WHat's an easier way to set up this integral?

[flyingpig]

Homework Statement

I think I overdid this. Find area outside of the polar curve r = 2cosθ and inside r = 1

The Attempt at a Solution

http://img651.imageshack.us/img651/2558/44170022.jpg

It is the black region.

Here is what I did.

1) Find area of the semi-circle of r = 2cosθ
2) Find area of r = 2cosθ from 0 to π/3
3) Find area of r = 1 from π/3 to π/2

Do some geometry

Then the integral should be

Area = \int_{\frac{\pi}{3}}^\frac{\pi}{2} \frac{1}{2} \mathrm{d}\theta - \int_{0}^\frac{\pi}{2} \frac{1}{2} (2\cos\theta)^2 \mathrm{d}\theta + \int_{0}^\frac{\pi}{3} \frac{1}{2} (2\cos\theta)^2 \mathrm{d}\theta

But this took quit a lot of work. Is there, in general, anyway to get around that curve?

 

[flyingpig]

By the way, the answer turned out positive. Which was good

 

[Norfonz]

I'm not sure I entirely understand the question, but shouldn't you consider the area of the r = 1 circle minus the area of the r = 2cos\theta circle?

 

[vela]

Note that
\begin{align*}
A &= \int_{\frac{\pi}{3}}^\frac{\pi}{2} \frac{1}{2} \,d\theta -
\int_0^\frac{\pi}{2} \frac{1}{2} (2\cos\theta)^2 \,d\theta +
\int_0^\frac{\pi}{3} \frac{1}{2} (2\cos\theta)^2 \,d\theta \\
&= \int_{\frac{\pi}{3}}^\frac{\pi}{2} \frac{1}{2} \,d\theta -
\left[\int_0^\frac{\pi}{2} \frac{1}{2} (2\cos\theta)^2 \,d\theta -
\int_0^\frac{\pi}{3} \frac{1}{2} (2\cos\theta)^2 \,d\theta\right] \\
&= \int_{\frac{\pi}{3}}^\frac{\pi}{2} \frac{1}{2} \,d\theta -
\int_\frac{\pi}{3}^\frac{\pi}{2} \frac{1}{2} (2\cos\theta)^2 \,d\theta \\
&= \frac{1}{2} \int_{\frac{\pi}{3}}^\frac{\pi}{2} [1 - (2\cos\theta)^2] \,d\theta
\end{align*}
By the way, is there a reason you're excluding the area in quadrants II through IV?

 

[flyingpig]

Note that
\begin{align*}
A &= \int_{\frac{\pi}{3}}^\frac{\pi}{2} \frac{1}{2} \,d\theta -
\int_0^\frac{\pi}{2} \frac{1}{2} (2\cos\theta)^2 \,d\theta +
\int_0^\frac{\pi}{3} \frac{1}{2} (2\cos\theta)^2 \,d\theta \\
&= \int_{\frac{\pi}{3}}^\frac{\pi}{2} \frac{1}{2} \,d\theta -
\left[\int_0^\frac{\pi}{2} \frac{1}{2} (2\cos\theta)^2 \,d\theta -
\int_0^\frac{\pi}{3} \frac{1}{2} (2\cos\theta)^2 \,d\theta\right] \\
&= \int_{\frac{\pi}{3}}^\frac{\pi}{2} \frac{1}{2} \,d\theta -
\int_\frac{\pi}{3}^\frac{\pi}{2} \frac{1}{2} (2\cos\theta)^2 \,d\theta \\
&= \frac{1}{2} \int_{\frac{\pi}{3}}^\frac{\pi}{2} [1 - (2\cos\theta)^2] \,d\theta
\end{align*}
By the way, is there a reason you're excluding the area in quadrants II through IV?

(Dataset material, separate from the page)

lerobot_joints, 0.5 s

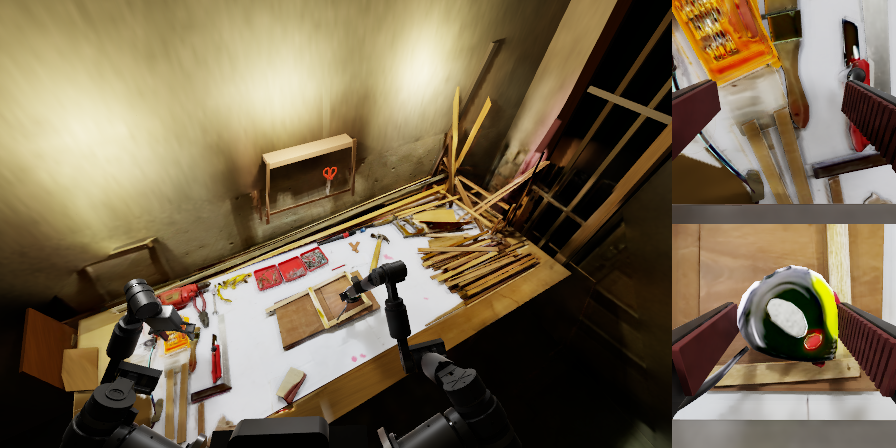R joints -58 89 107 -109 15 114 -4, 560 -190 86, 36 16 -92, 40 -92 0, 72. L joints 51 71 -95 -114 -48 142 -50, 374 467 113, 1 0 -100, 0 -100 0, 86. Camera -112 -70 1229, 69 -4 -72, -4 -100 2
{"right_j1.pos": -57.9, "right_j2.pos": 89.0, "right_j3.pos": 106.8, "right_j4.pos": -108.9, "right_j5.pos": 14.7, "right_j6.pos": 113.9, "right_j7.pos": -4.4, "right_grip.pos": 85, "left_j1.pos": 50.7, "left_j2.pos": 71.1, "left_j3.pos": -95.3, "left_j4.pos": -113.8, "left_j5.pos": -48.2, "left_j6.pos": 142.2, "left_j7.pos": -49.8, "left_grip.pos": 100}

Nope...but i just realize that was what the question was asking...

So that integral translates to (I may as well continue with this approach, as going from pi/3 to -pi/3 won't make a difference with what my problem with this question is)

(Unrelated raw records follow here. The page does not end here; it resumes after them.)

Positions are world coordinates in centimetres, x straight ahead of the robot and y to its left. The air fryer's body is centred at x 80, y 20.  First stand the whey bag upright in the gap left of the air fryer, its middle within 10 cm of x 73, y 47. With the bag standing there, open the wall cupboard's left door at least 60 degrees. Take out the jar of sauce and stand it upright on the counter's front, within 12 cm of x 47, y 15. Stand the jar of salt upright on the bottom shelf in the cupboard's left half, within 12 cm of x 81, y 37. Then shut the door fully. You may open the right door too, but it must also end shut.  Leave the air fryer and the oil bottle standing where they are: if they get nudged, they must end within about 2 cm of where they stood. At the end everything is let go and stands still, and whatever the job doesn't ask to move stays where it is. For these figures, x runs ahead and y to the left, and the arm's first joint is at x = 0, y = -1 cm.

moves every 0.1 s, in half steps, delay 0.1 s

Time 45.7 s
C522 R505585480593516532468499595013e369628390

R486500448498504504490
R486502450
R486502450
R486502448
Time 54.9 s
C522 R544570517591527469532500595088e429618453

\int_{2\cos\theta}^{1}\int_{\frac{\pi}{3}}^{\frac{\pi}{2}} r\mathrm{dr}\mathrm{d\theta}

But this doesn't make sense because

http://img585.imageshack.us/img585/979/60638227.jpg

Basically the green line is the line θ = π/3. The black area is what is the actual area and the red area is what got cut off and that red area is INSIDE the curve r = 2cosθ

 

[vela]

Perhaps it makes more sense to you if you write it as
\begin{align*}
A &= \int_{\frac{\pi}{3}}^{\frac{\pi}{2}} \int_{2\cos\theta}^1 r \,dr\,d\theta \\
&= \int_{\frac{\pi}{3}}^{\frac{\pi}{2}} \left[\int_0^1 r \,dr - \int_0^{2\cos\theta}r \,dr\right]d\theta \\
&= \int_{\frac{\pi}{3}}^{\frac{\pi}{2}}\int_0^1 r \,dr\,d\theta - \int_{\frac{\pi}{3}}^{\frac{\pi}{2}}\int_0^{2\cos \theta}r \,dr\,d\theta
\end{align*}

 

[HallsofIvy]

2cos(\theta)= 1 at \theta= \pi/3 so that integral is just
\int_{\pi/3}^{\pi/2} 1- 2cos(\theta) d\theta

That's assuming you want to stop as the positive y-axis as your picture shows.

 

[flyingpig]

Perhaps it makes more sense to you if you write it as
\begin{align*}
A &= \int_{\frac{\pi}{3}}^{\frac{\pi}{2}} \int_{2\cos\theta}^1 r \,dr\,d\theta \\
&= \int_{\frac{\pi}{3}}^{\frac{\pi}{2}} \left[\int_0^1 r \,dr - \int_0^{2\cos\theta}r \,dr\right]d\theta \\
&= \int_{\frac{\pi}{3}}^{\frac{\pi}{2}}\int_0^1 r \,dr\,d\theta - \int_{\frac{\pi}{3}}^{\frac{\pi}{2}}\int_0^{2\cos \theta}r \,dr\,d\theta
\end{align*}

Woaw, I feel like such an idiot for not seeing that in the first place.

I also figured out that if I had drawn a ray (past the line pi/3, and close to pi/2), I could've set up that double integral without all that mess I created

Thanks y'all